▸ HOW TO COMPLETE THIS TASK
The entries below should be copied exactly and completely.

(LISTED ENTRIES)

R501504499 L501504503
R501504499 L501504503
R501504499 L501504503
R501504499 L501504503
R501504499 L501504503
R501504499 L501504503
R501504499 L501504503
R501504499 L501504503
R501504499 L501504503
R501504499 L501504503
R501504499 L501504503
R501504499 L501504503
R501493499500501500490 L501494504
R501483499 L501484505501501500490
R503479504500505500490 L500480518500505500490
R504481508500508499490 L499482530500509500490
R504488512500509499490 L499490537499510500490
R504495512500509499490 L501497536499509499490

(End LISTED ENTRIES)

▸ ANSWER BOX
R501504499 L501504503
R501504499 L501504503
R501504499 L501504503
R501504499 L501504503
R501504499 L501504503
R501504499 L501504503
R501504499 L501504503
R501504499 L501504503
R501504499 L501504503
R501504499 L501504503
R501504499 L501504503
R501504499 L501504503
R501493499500501500490 L501494504
R501483499 L501484505501501500490
R503479504500505500490 L500480518500505500490
R504481508500508499490 L499482530500509500490
R504488512500509499490 L499490537499510500490
R504495512500509499490 L501497536499509499490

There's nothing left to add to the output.